Whether you are studying for fun or for a career in business, diplomacy or translation, learning a language can be one of the most challenging and rewarding things you have ever seen.
Many studies have indicated that multilinguals make more money, are open to more professional opportunities and can provide more value to the companies they work in, either in junior positions or as leaders. People who speak multiple languages also have a higher degree of monolingualism in creativity tests and are more willing than their peers to deal with cultural diversity in our increasingly globalized world.
Especially if you are learning a foreign language for the first time, or if your source and destination languages have a few common points, you should do everything possible to make the learning process as versatile and fun as possible. An excellent way to do this is through music.
Here are some tips on how to make the most of them:
Find the music you love
This is probably the easiest step for most language students, as those who want to learn a particular language are often driven by interest in the surrounding culture. Create a playlist in your target language. Use your mobile phone or iPod to transfer and listen throughout the day.
Read (and sing) together
When you discover music you enjoy in your target language, use the Internet to your advantage. Find words and keep reading. Try to recognize the words you hear inside the text, distinguishing the sounds of each word. You may be your best ally, such as automatic translation apps that give you the option to listen to the words you translate.

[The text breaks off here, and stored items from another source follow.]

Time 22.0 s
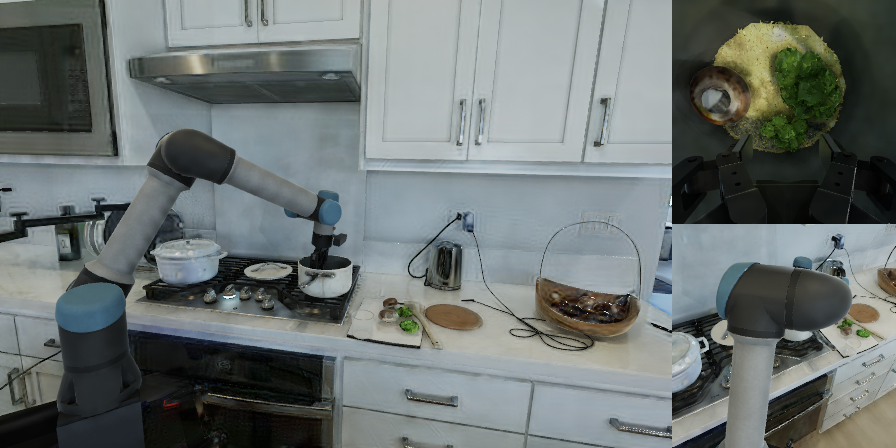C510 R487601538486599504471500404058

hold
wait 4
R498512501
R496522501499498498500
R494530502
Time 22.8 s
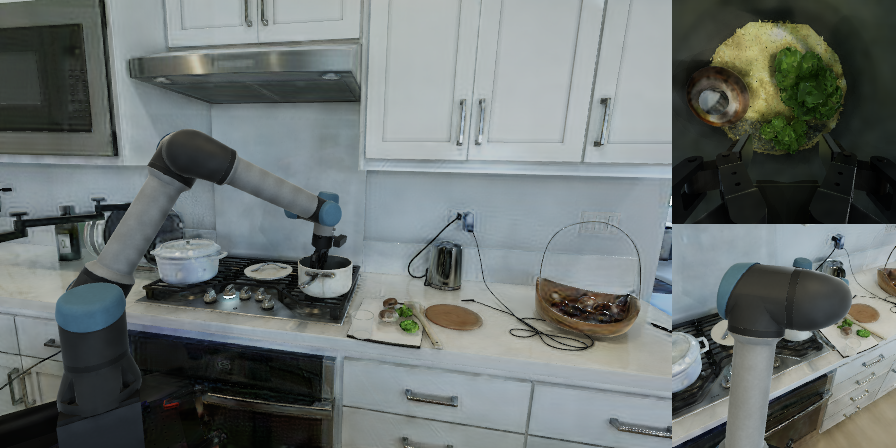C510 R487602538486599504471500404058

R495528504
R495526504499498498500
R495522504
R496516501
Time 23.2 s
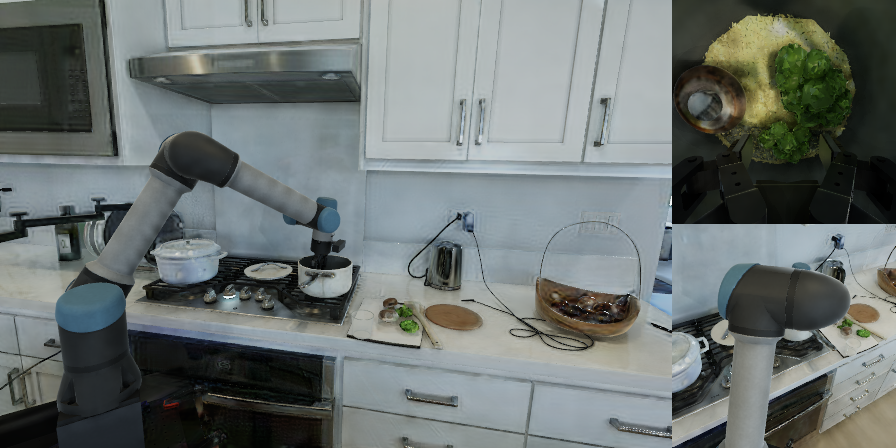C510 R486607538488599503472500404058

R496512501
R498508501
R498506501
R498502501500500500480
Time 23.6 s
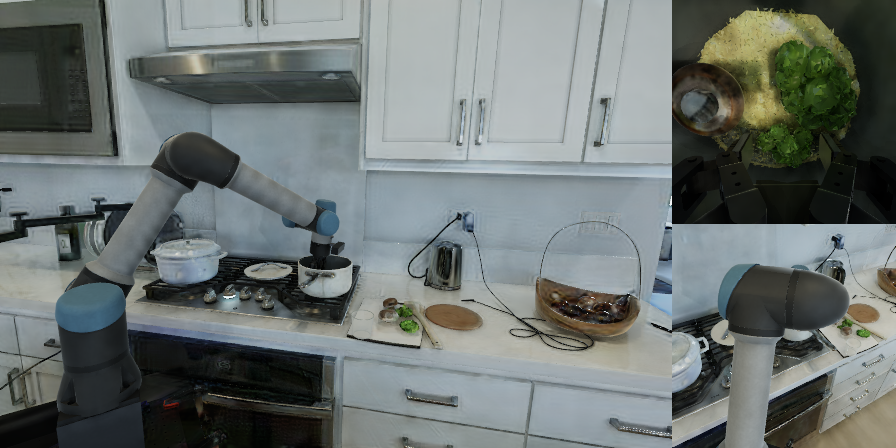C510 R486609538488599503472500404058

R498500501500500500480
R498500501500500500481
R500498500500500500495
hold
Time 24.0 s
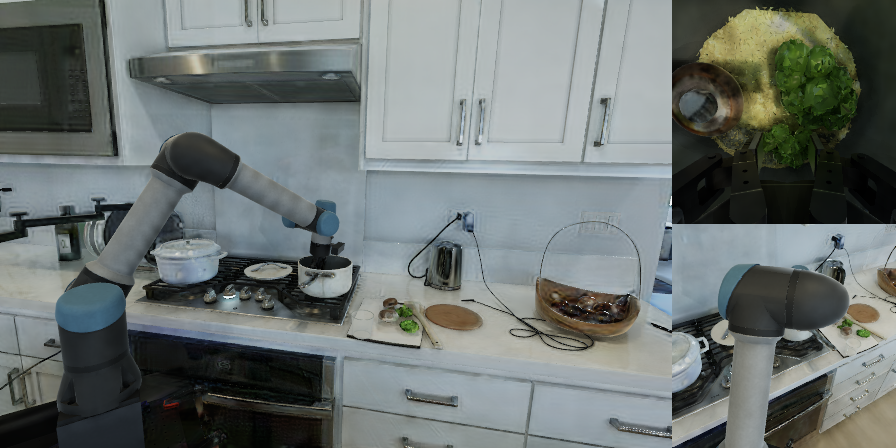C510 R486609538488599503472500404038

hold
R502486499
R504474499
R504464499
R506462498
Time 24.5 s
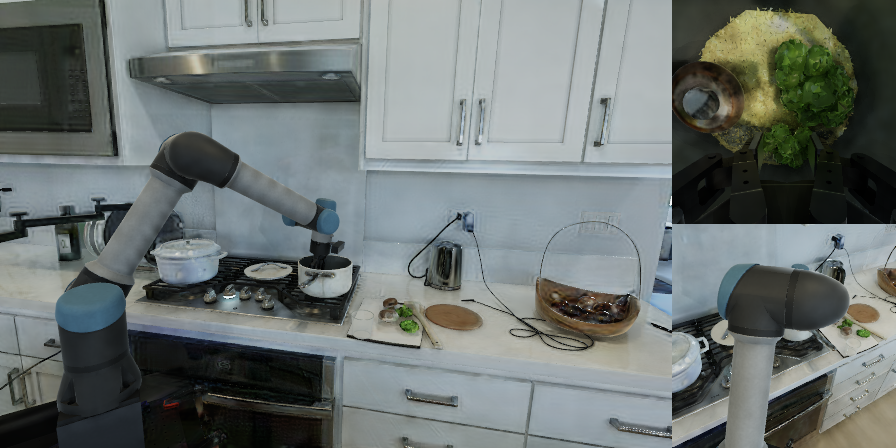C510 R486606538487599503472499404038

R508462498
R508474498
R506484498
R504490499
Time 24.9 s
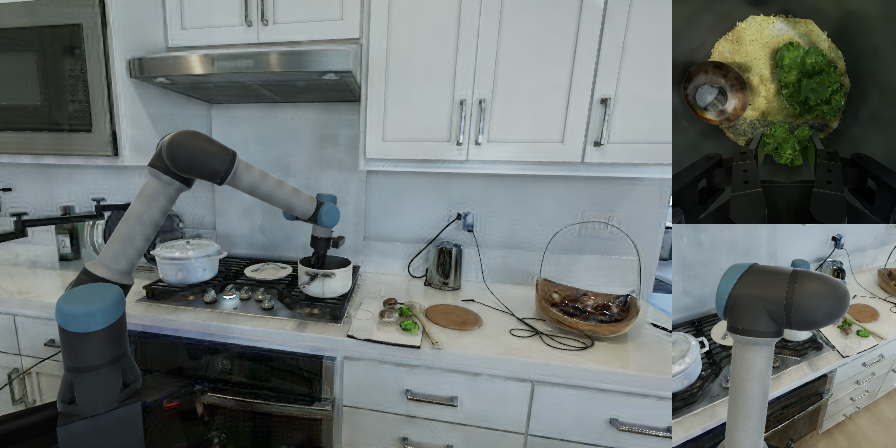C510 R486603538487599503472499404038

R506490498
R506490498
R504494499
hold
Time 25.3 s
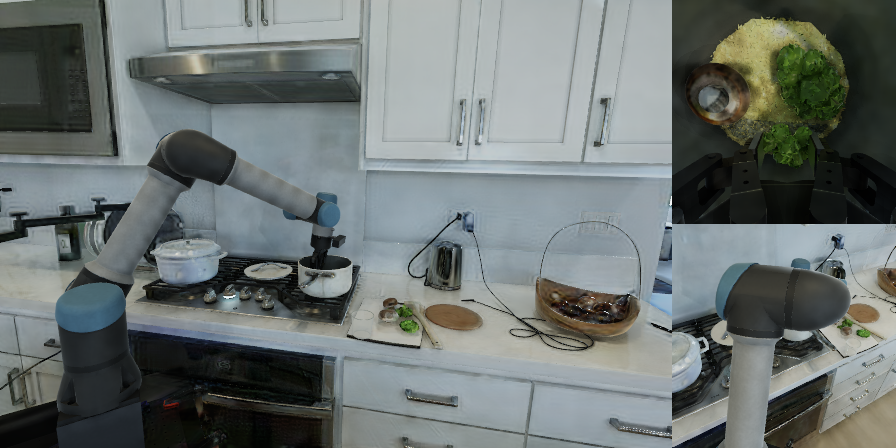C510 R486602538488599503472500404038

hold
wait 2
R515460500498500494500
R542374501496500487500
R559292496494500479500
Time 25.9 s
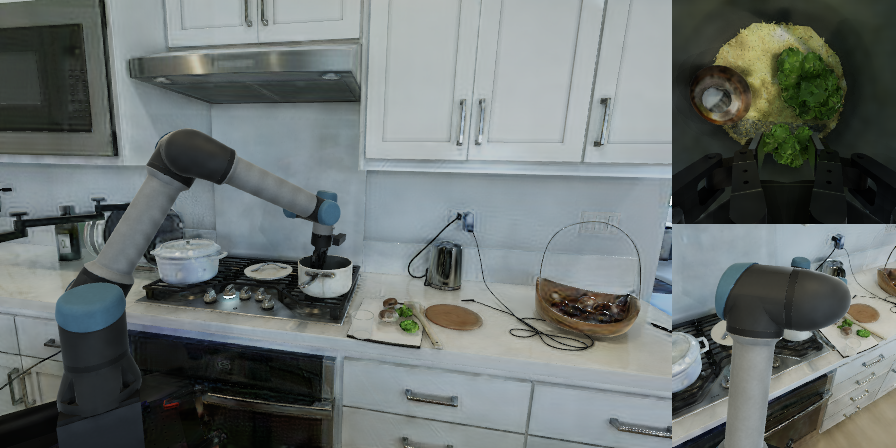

By reading aloud or singing, you can practice pronunciation without axes and without the stress of real-time interaction.
Translate, rewrite and play with lyrics
Play with words translated, cut, rewritten.
By learning through song lyrics, you interact with words as they were used by an artist, to create a certain effect, convey an idea or explore a feeling. By treating language as used by an native speaker, with a different function to teach him to speak, he understands how language works in the real world. This is not just about vocabulary or grammar choices: you will understand how the language flows, how long the sentences are, and how the language is flexible or solid.
As Claudia S. Salcedo noted in a 2010 study on the effectiveness of using songs to teach a second language:
“The song is the perfect marriage of poetry and music and is one of the most authentic expressions of people, their feelings and their daily lives” (…) Music can empower students with the world’s communicating feature In fact, the song tells a story set in music; Examples of authentic but slow, rhythmic and repetitive speech. ”
With the help of a dictionary, fellow student, or an automatic translation tool (maximum 2 to 5 uses), translate the lyrics to your native language.
Once you’ve got enough vocabulary, be creative: rewrite letters, replace words with synonyms, rearrange verses, and try to make them rhyme, play.